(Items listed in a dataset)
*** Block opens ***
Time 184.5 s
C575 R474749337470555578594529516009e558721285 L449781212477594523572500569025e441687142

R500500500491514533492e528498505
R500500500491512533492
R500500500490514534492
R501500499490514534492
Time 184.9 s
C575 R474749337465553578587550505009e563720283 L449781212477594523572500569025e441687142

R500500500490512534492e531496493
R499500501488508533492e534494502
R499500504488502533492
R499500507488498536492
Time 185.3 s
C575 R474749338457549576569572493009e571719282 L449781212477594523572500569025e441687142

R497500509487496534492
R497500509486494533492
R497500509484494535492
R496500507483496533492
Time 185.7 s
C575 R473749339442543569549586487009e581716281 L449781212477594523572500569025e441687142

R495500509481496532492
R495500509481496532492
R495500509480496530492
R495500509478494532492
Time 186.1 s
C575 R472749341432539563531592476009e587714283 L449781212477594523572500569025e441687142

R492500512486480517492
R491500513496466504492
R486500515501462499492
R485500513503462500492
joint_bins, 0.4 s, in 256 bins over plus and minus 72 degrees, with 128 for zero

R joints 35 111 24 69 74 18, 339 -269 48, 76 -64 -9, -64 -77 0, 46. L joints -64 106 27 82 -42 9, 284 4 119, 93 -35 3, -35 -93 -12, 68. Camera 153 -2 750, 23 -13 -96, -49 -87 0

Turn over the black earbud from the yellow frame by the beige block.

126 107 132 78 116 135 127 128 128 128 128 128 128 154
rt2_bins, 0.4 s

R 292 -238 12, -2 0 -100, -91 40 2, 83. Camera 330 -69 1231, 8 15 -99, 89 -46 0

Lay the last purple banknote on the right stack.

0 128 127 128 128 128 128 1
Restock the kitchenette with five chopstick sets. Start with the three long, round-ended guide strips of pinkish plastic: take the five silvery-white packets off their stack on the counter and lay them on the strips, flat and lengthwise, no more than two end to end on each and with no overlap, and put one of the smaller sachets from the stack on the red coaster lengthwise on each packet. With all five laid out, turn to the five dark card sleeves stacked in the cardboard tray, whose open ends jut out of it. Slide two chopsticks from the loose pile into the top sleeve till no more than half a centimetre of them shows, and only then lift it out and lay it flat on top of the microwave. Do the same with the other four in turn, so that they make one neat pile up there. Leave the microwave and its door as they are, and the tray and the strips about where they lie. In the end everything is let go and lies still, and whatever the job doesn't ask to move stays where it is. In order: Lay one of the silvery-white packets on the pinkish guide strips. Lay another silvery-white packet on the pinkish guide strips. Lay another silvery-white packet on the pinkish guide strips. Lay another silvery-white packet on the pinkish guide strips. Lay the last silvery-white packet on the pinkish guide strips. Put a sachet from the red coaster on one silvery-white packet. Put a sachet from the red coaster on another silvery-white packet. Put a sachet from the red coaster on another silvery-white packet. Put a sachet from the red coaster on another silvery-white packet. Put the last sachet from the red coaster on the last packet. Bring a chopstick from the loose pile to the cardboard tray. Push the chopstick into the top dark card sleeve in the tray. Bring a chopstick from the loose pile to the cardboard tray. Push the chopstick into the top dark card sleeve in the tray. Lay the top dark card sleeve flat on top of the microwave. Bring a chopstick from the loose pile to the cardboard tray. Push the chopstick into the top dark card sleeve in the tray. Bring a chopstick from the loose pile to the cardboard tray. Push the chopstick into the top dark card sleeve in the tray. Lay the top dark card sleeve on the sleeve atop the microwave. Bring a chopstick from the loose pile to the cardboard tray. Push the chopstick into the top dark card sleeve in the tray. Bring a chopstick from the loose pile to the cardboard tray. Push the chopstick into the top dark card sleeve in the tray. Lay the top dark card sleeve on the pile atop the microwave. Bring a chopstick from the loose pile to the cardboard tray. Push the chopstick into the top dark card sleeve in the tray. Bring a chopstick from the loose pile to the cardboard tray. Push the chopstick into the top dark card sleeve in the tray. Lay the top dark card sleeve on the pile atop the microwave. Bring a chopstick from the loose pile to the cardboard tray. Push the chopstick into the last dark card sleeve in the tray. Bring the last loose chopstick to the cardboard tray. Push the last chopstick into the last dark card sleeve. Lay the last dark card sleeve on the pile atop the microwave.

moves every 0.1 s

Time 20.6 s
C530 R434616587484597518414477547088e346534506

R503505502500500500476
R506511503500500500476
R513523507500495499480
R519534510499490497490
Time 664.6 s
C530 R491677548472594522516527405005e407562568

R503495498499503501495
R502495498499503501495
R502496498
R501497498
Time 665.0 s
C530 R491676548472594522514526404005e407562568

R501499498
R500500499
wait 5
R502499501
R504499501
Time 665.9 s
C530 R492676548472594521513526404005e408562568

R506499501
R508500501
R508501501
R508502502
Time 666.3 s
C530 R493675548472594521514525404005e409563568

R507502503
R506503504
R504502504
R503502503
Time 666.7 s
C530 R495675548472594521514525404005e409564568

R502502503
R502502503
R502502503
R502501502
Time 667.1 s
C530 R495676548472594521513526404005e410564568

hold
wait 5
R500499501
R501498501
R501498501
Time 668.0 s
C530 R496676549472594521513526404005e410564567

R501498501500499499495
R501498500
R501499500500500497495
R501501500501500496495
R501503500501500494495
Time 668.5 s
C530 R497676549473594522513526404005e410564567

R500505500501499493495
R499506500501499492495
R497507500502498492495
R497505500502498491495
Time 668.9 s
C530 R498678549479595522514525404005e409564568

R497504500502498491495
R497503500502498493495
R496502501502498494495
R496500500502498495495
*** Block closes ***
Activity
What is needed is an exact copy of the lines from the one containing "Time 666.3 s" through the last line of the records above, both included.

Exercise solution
Time 666.3 s
C530 R493675548472594521514525404005e409563568

R507502503
R506503504
R504502504
R503502503
Time 666.7 s
C530 R495675548472594521514525404005e409564568

R502502503
R502502503
R502502503
R502501502
Time 667.1 s
C530 R495676548472594521513526404005e410564568

hold
wait 5
R500499501
R501498501
R501498501
Time 668.0 s
C530 R496676549472594521513526404005e410564567

R501498501500499499495
R501498500
R501499500500500497495
R501501500501500496495
R501503500501500494495
Time 668.5 s
C530 R497676549473594522513526404005e410564567

R500505500501499493495
R499506500501499492495
R497507500502498492495
R497505500502498491495
Time 668.9 s
C530 R498678549479595522514525404005e409564568

R497504500502498491495
R497503500502498493495
R496502501502498494495
R496500500502498495495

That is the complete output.